Publicado en: 15/02/2025 Eduardo Lowcewicz Comentarios: 0

“…Estoy al borde de un precipicio y mi trabajo consiste en que los niños no caigan a él. Si corren y no ven adonde van debo salir de alguna parte y atraparlos…” J.D.Salinger – El guardián del centeno.

 

Al atravesar la verja de hierro, salpicada por algunas manchas de óxido entre las incontables capas de pintura que se habían acumulado a través de los años, los fuertes rayos del sol de la mañana hirieron mi vista. Avancé algunos pasos entrecerrando los ojos, el brillante resplandor desdibujaba los verdes contornos de la placita sumiéndolos en una especie de vibración luminosa. El sopor de haber pasado la complicada noche en vela se iba desvaneciendo lentamente dejándome el agrio gusto de la angustia. Traté de centrar mis pensamientos aunque sea por algunos momentos en la brisa tenue y perfumada de la primavera y en el verde intenso que me iba envolviendo.

 

Me acerqué caminando lentamente a un banco que se encontraba bajo la sombra de un fornido plátano. Al sentarme encendí un cigarrillo, parecía que había pasado una eternidad desde el ultimo que recuerdo haber saboreado, justo momentos antes de la crisis. Mientras las volutas de humo se iban disolviendo en el aire miré a mi alrededor reconociendo la forma particular de esa plaza que me intrigó desde que era niño cuando vivía en el barrio y teníamos prohibido acercarnos.

Para los que no la conocen está en el cruce de dos calles tranquilas en el que una pequeña rotonda hace de centro y unión entre las áreas verdes de cada una de las cuatro esquinas. Una gran plaza cuadrada cortada en cuatro por dos calles. Siempre pensé que el que la diseñó no pensó en los niños, para los cuales esas calles son especie de barreras cuando tienen que ir a buscar una pelota, o cuando andan en bicicleta.

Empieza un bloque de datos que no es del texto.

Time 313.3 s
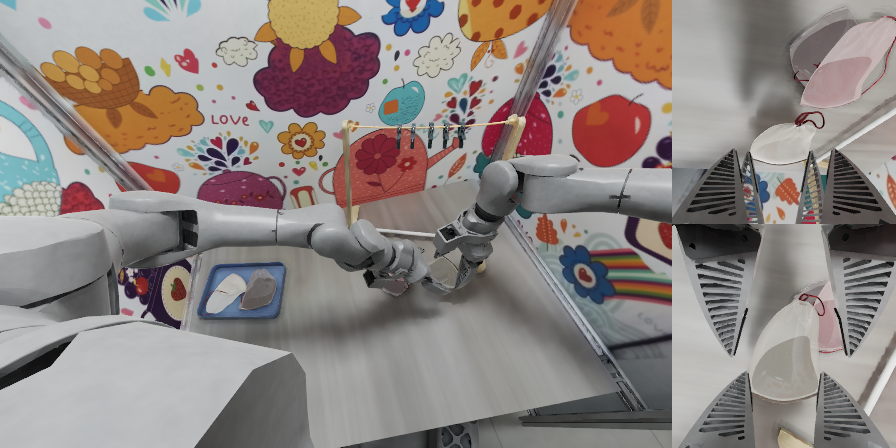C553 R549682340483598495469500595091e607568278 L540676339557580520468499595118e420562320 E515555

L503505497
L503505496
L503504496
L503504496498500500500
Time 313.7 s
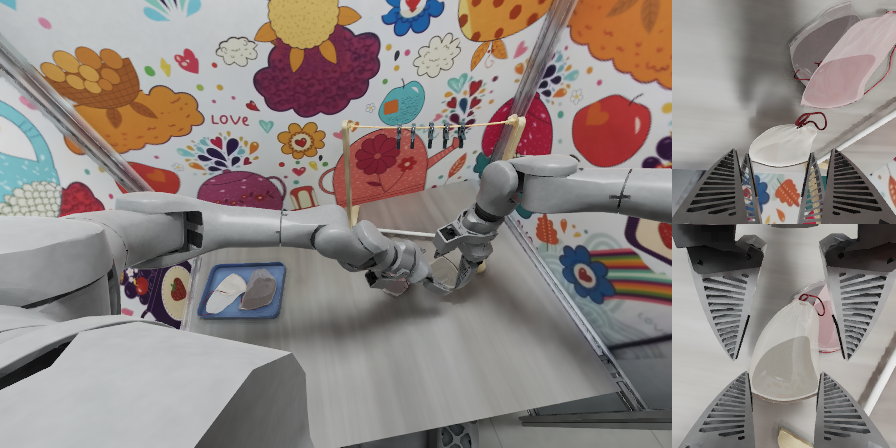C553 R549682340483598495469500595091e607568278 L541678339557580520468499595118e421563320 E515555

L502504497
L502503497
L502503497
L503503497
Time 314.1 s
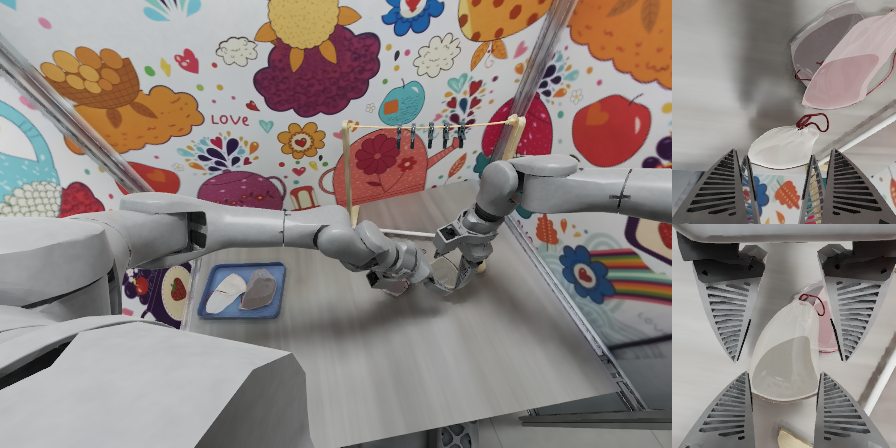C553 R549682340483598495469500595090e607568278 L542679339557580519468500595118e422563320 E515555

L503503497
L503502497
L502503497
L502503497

Y lo mas llamativo es que sus limites son las medianeras de las casas que hay a su alrededor. En uno de sus laterales está la vieja casona donde funciona el instituto psiquiátrico al que jamás pensé que iba a conocer por dentro.

 

Recuerdo la primera vez que fuimos con mi amigo Toni, habremos tenido unos 12 años, era verano y estaba aburrido en mi casa en la sagrada hora de la siesta cuando sentí un silbido desde la vereda, ese silbido que formaba parte de nuestra comunicación secreta. Me asomé entreabriendo suavemente la puerta para no despertar a mis viejos.

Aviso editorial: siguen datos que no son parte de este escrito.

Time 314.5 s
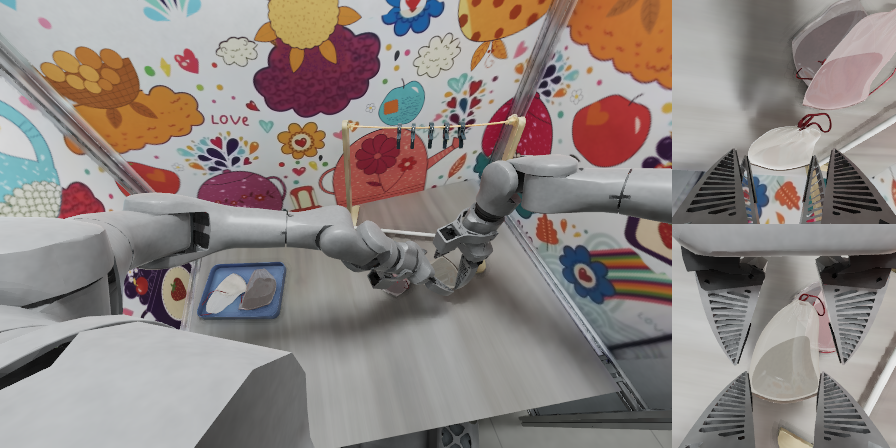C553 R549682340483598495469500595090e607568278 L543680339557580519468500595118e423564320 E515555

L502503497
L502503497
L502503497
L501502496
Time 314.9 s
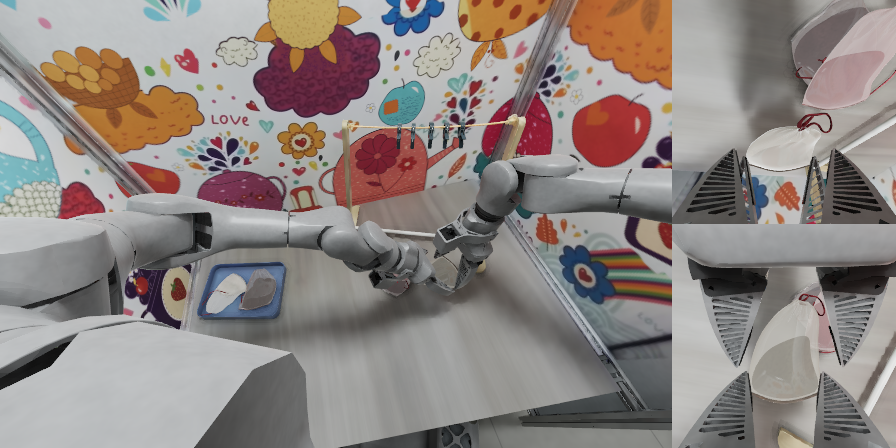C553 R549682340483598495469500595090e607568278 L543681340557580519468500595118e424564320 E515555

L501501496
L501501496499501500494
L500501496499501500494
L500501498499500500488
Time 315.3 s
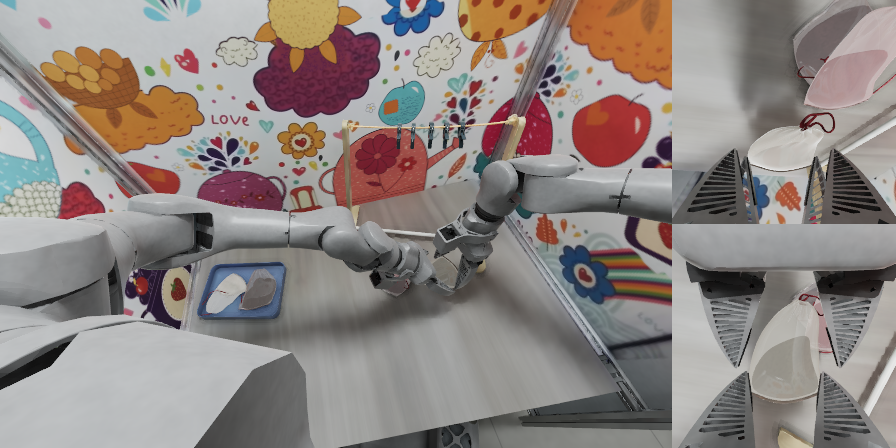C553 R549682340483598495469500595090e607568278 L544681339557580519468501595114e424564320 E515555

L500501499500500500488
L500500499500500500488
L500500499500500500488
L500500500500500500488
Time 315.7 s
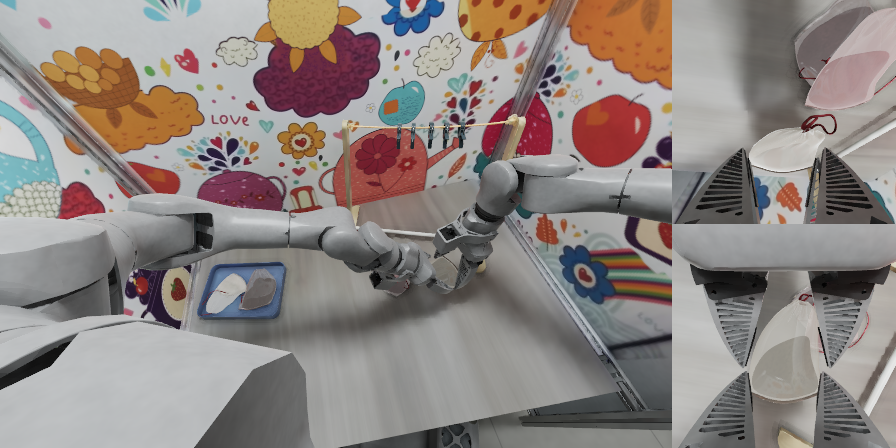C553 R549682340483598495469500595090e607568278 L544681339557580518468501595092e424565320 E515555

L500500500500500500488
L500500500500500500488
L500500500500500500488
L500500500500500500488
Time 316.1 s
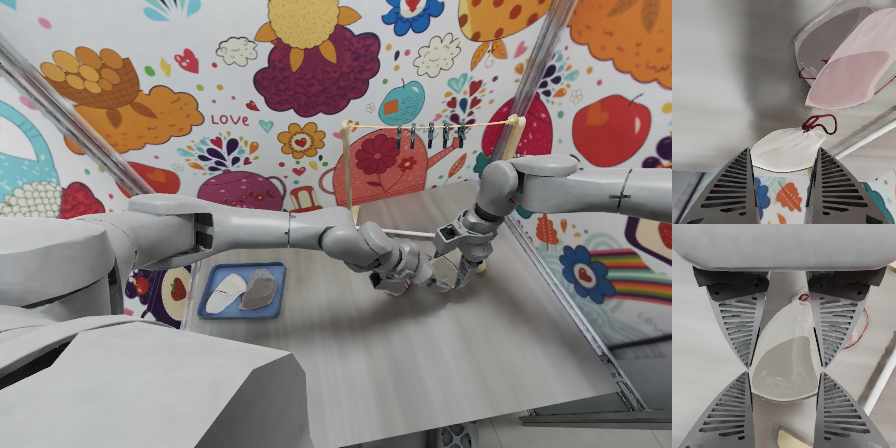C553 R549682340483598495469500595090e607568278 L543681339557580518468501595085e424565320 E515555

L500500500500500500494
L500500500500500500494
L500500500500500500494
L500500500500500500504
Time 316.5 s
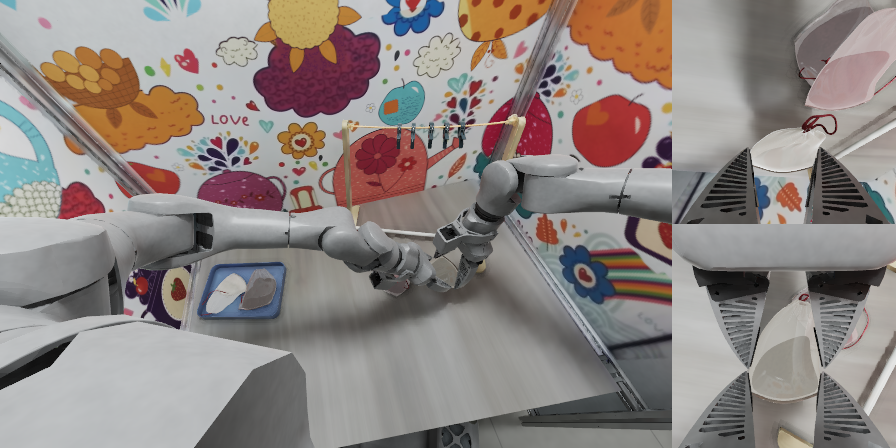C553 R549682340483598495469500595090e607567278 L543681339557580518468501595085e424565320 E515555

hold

Ahí estaba, montado en su bicicleta amarilla rodado 20 que ya le quedaba chica, sus ojos grandes y saltones sobresalían de su cara angulosa mirándome con impaciencia.

– Vamos -me dijo decidido.
– A donde querés que vayamos, es la hora de la siesta.
– Dale andá a buscar la bicicleta. Te espero.
– Callate que vas a despertar a todo el mundo. Ya salgo
– Bueno, pero apurate.

Cuando se le ponía algo en la cabeza no había forma de que cambiara de opinión, y todo tenía que ser ya. Era testarudo como un burro.

Saqué mi bici que estaba en el pasillo tratando de hacer el menor ruido posible, hasta levanté la rueda trasera para que no se escuche el rozar de la cadena.

Una vez afuera salimos pedaleando hasta la otra cuadra donde frente a un terreno baldío, que habíamos convertido en nuestra cancha de futbol después de largos días de sacar los yuyos y la basura acumulada. Ahí podíamos hablar como se nos diera la gana sin peligro que nos escuchasen.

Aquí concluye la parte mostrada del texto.